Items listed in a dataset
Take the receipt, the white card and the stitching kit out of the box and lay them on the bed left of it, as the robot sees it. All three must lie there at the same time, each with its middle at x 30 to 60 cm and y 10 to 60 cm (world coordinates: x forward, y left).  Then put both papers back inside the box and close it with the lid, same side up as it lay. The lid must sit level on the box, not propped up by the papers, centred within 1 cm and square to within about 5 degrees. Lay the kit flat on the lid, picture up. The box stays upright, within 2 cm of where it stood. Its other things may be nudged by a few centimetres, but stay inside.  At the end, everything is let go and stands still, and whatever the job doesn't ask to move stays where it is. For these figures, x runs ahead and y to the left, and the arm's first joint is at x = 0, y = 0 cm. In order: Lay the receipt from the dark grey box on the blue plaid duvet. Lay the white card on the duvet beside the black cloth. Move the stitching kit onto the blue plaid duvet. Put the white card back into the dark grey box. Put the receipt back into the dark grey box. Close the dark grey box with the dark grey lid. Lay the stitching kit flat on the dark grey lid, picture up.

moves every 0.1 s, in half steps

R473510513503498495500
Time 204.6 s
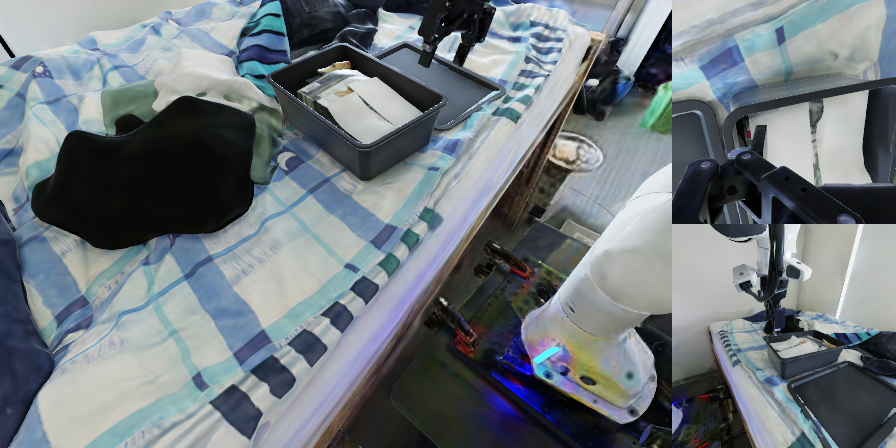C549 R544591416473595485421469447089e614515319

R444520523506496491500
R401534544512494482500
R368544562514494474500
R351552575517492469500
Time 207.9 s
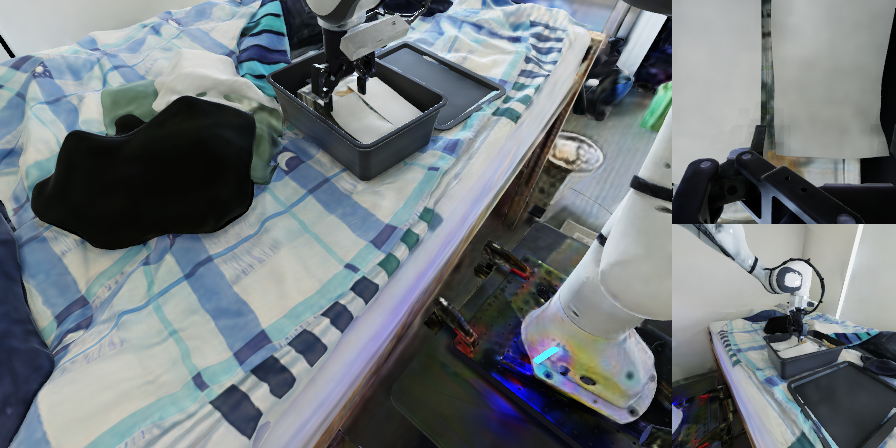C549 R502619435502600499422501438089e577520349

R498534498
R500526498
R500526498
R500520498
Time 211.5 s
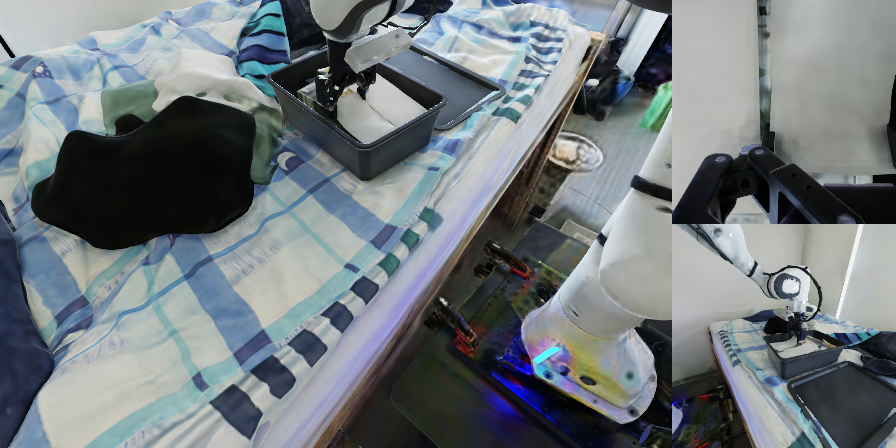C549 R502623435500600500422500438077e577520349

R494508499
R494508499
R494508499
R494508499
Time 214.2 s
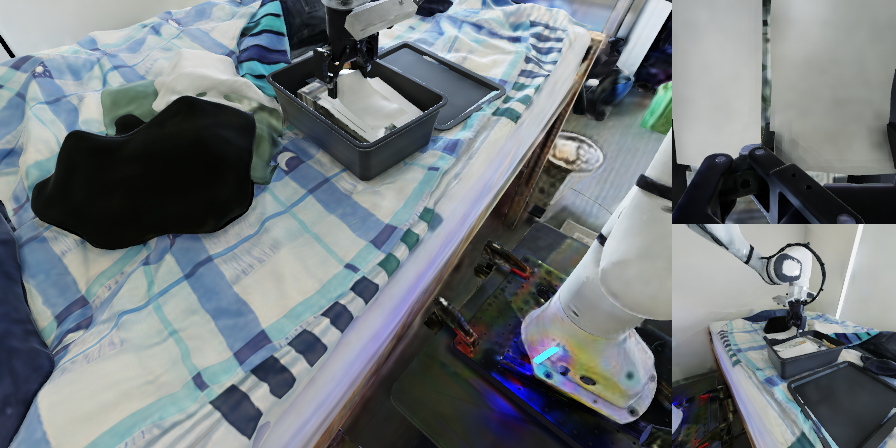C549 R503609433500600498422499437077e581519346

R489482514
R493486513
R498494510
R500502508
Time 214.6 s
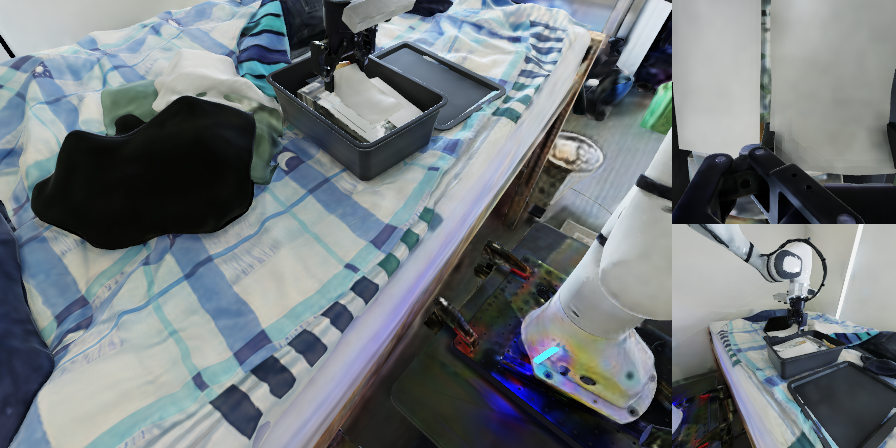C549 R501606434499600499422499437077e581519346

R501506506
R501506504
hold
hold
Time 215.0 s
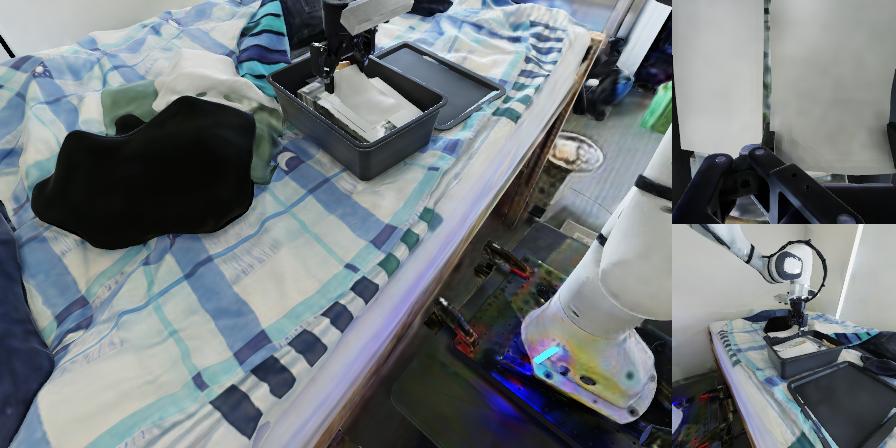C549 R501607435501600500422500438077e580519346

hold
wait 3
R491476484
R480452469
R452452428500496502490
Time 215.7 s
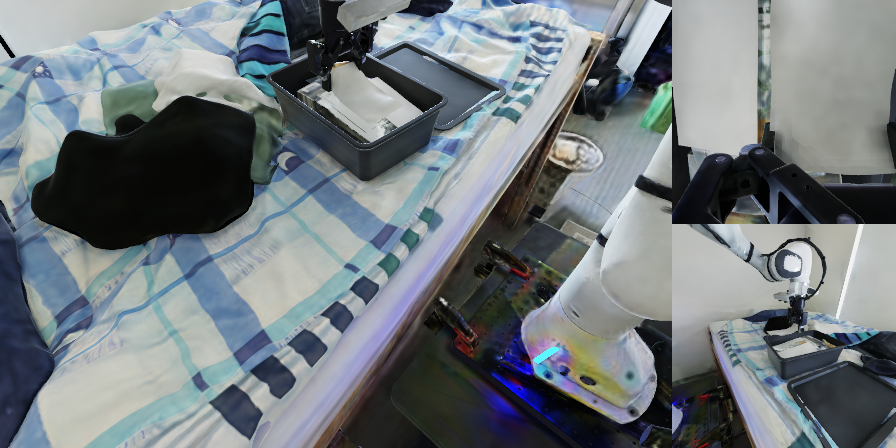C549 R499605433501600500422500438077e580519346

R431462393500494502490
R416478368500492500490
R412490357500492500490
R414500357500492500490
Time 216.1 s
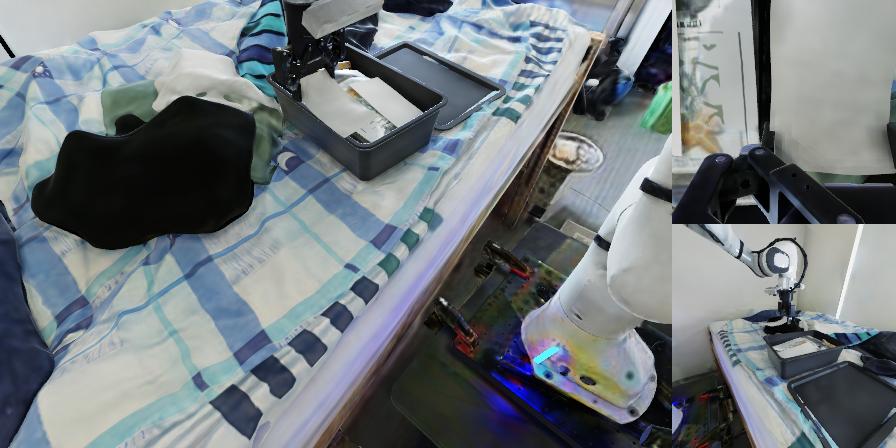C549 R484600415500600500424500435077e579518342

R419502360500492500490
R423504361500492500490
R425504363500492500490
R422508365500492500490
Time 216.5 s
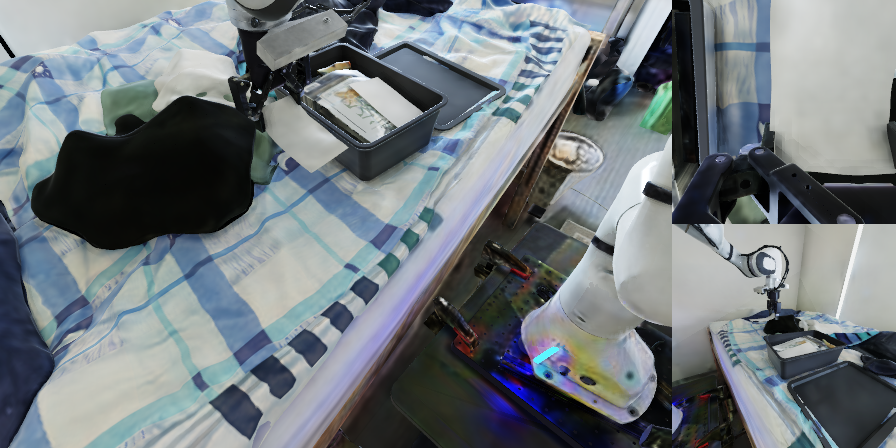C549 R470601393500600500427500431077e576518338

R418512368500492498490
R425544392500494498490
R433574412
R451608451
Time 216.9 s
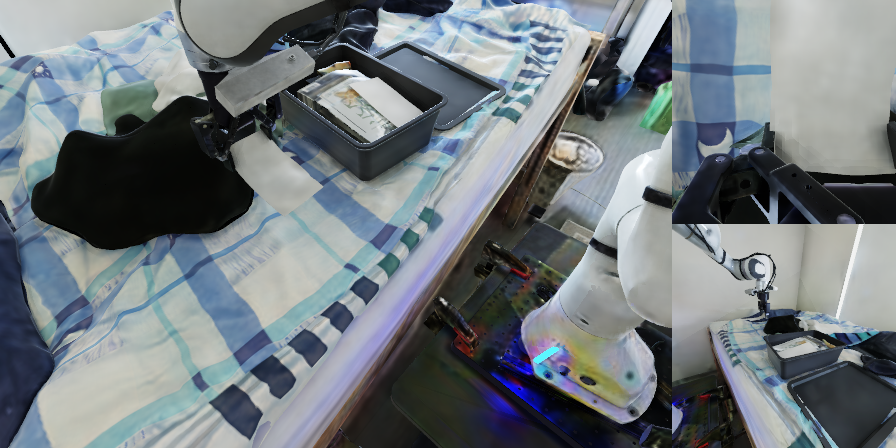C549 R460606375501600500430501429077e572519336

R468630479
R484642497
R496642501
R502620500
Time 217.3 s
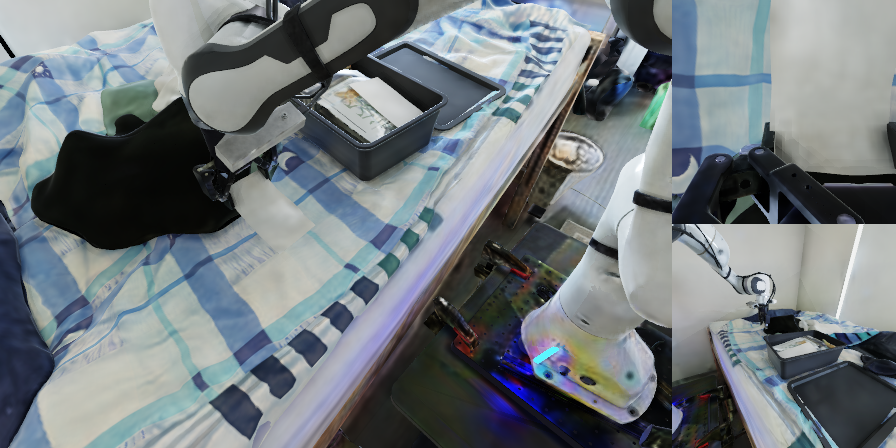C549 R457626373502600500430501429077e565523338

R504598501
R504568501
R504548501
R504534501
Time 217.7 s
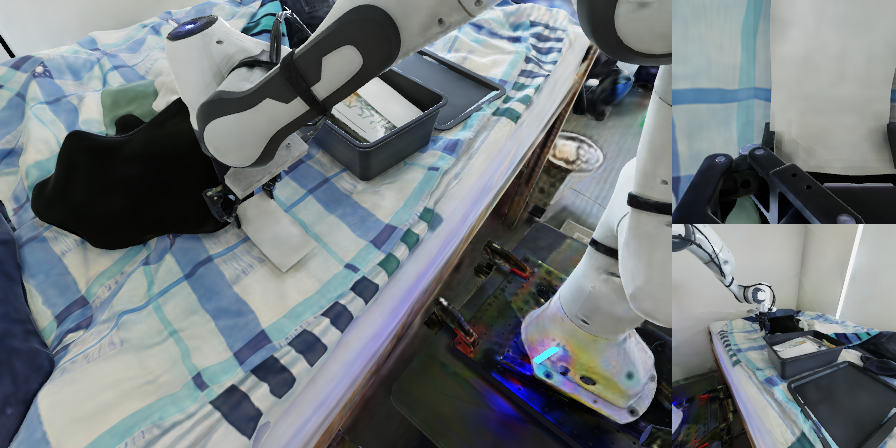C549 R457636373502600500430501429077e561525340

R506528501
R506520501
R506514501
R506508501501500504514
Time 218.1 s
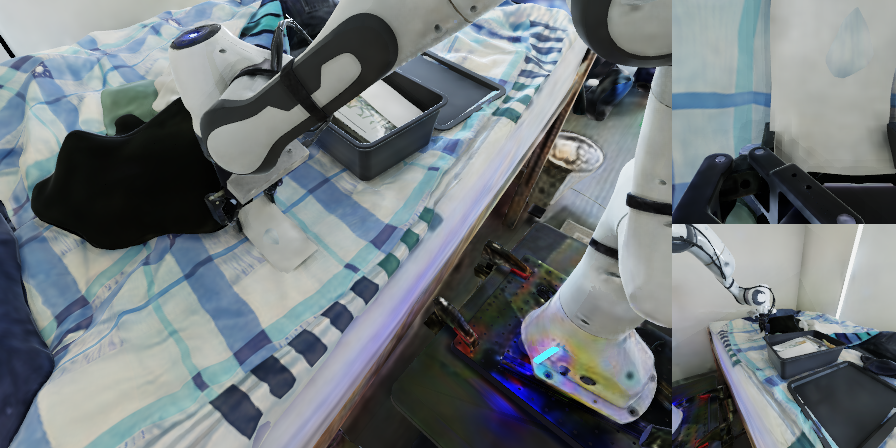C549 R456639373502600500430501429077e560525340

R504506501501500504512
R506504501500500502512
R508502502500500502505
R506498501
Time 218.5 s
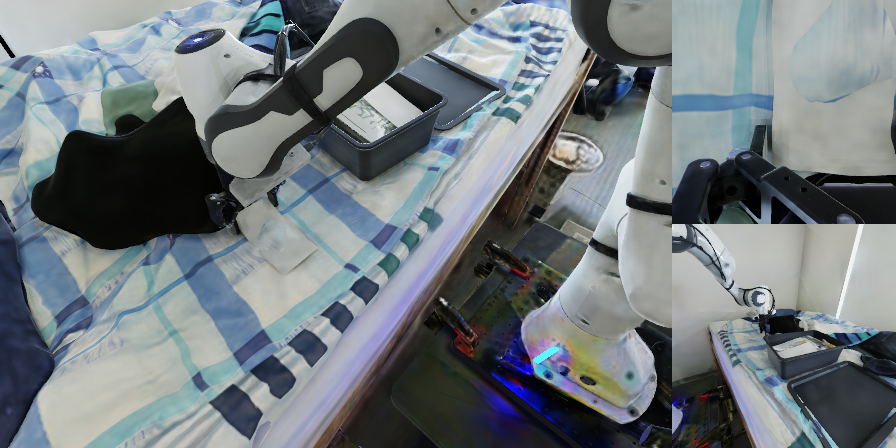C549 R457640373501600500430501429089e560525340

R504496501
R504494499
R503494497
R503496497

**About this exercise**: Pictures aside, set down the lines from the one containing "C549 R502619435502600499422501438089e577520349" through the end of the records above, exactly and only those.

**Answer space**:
C549 R502619435502600499422501438089e577520349

R498534498
R500526498
R500526498
R500520498
Time 211.5 s
C549 R502623435500600500422500438077e577520349

R494508499
R494508499
R494508499
R494508499
Time 214.2 s
C549 R503609433500600498422499437077e581519346

R489482514
R493486513
R498494510
R500502508
Time 214.6 s
C549 R501606434499600499422499437077e581519346

R501506506
R501506504
hold
hold
Time 215.0 s
C549 R501607435501600500422500438077e580519346

hold
wait 3
R491476484
R480452469
R452452428500496502490
Time 215.7 s
C549 R499605433501600500422500438077e580519346

R431462393500494502490
R416478368500492500490
R412490357500492500490
R414500357500492500490
Time 216.1 s
C549 R484600415500600500424500435077e579518342

R419502360500492500490
R423504361500492500490
R425504363500492500490
R422508365500492500490
Time 216.5 s
C549 R470601393500600500427500431077e576518338

R418512368500492498490
R425544392500494498490
R433574412
R451608451
Time 216.9 s
C549 R460606375501600500430501429077e572519336

R468630479
R484642497
R496642501
R502620500
Time 217.3 s
C549 R457626373502600500430501429077e565523338

R504598501
R504568501
R504548501
R504534501
Time 217.7 s
C549 R457636373502600500430501429077e561525340

R506528501
R506520501
R506514501
R506508501501500504514
Time 218.1 s
C549 R456639373502600500430501429077e560525340

R504506501501500504512
R506504501500500502512
R508502502500500502505
R506498501
Time 218.5 s
C549 R457640373501600500430501429089e560525340

R504496501
R504494499
R503494497
R503496497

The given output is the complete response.